A cura di Silvia  (02/2019)
Voto:


Eccheca**o! Ma quanto è cattivo e malato questo libro? Ma soprattutto: quanto mi piacciono i libri cattivi e malati? Lo so, sono malata
Morozzi invece... Morozzi come cavolo le partorisce queste storie? In Radiomorte non c'è un personaggio, e dico uno, normale. Mentre leggi pensi: ok, tu puoi morire tanto sei uno stronzo; anche tu puoi morire tanto non vali niente; tu puoi morire pure due volte perché fai davvero schifo. E via così, per tutto il libro.
L'incipit è bellissimo e super claustrofobico, ma "tranquilli", la sensazione di avere un nodo pronto a stringersi intorno alla gola non vi abbandonerà per tutto il libro... per questo le pagine le ho praticamente consumate: non potevo vivere di ansia e Lexotan. Dovevo sapere. E dovevo uscire da questo incubo il più in fretta possibile per quanto mi senta sempre molto a mio agio in questo genere di storie
Ma veniamo, appunto, alla storia.
Fabio Colla, scrittore di successo, viene invitato in radio con la moglie Patrizia e i figli Giulia e Davide per raccontare quanto la sua vita sia perfetta e meravigliosa. Si tratta dell'ennesima pantomima attua ad abbindolare il suo amatissimo pubblico, una recita portata in scena con grande maestria, ma questa volta il copione non sarà lo stesso... questa volta le porte della sala di registrazione si chiuderanno alle loro spalle lasciandoli soli coi loro segreti. E più ne confesseranno più tempo avranno per decidere. Decidere cosa? Ma chi tra loro quattro dovrà morire, ovviamente.

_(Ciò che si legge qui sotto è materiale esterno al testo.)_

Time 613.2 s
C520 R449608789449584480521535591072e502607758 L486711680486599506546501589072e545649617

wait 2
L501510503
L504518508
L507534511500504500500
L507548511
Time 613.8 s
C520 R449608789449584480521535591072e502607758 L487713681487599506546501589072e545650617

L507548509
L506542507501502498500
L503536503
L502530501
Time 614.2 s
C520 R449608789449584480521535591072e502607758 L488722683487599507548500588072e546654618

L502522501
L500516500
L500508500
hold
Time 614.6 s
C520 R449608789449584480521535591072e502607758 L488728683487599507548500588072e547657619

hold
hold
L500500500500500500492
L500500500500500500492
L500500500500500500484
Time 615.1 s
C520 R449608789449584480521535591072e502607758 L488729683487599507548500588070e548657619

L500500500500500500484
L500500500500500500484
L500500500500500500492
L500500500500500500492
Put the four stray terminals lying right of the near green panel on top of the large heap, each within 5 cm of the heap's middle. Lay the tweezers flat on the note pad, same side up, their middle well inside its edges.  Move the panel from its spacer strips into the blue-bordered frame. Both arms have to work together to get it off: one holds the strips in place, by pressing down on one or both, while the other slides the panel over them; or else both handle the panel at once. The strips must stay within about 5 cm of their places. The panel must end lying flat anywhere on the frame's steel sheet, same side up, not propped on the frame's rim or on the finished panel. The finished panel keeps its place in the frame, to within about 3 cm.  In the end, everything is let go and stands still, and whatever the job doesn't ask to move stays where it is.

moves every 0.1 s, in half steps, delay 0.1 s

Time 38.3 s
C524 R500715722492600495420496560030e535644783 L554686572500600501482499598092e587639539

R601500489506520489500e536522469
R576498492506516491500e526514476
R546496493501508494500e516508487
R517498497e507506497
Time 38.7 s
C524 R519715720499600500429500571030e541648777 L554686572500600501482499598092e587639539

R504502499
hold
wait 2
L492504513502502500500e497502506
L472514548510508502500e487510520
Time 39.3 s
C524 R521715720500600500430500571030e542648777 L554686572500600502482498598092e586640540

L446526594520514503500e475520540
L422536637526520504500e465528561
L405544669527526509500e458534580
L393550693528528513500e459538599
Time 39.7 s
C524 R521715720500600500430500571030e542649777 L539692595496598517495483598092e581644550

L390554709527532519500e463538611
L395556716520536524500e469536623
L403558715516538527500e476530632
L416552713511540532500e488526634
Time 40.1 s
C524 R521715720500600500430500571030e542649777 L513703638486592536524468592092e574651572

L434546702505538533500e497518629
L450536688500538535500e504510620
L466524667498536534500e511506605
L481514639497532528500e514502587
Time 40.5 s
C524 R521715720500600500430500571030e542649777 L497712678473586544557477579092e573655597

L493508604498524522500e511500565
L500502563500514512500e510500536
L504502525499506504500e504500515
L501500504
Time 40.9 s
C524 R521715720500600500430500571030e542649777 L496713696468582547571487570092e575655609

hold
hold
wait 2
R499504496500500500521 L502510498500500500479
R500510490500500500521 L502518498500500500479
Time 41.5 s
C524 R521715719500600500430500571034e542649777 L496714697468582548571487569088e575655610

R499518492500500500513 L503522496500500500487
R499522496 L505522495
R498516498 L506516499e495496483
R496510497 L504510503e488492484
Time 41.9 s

Una storia disturbante e meschina che ancora una volta sviscera le più indicibili nefandezze dell'animo umano, una storia che ti fa dimenticare cosa sia la pietà, un libro talmente estremo da sembrare surreale, ma chi acquista Morozzi non cerca di certo sole, cuore e amore, e il tacito patto con l'autore si risolve così: prendere o lasciare. E io prendo. Ohhh, eccome se prendo!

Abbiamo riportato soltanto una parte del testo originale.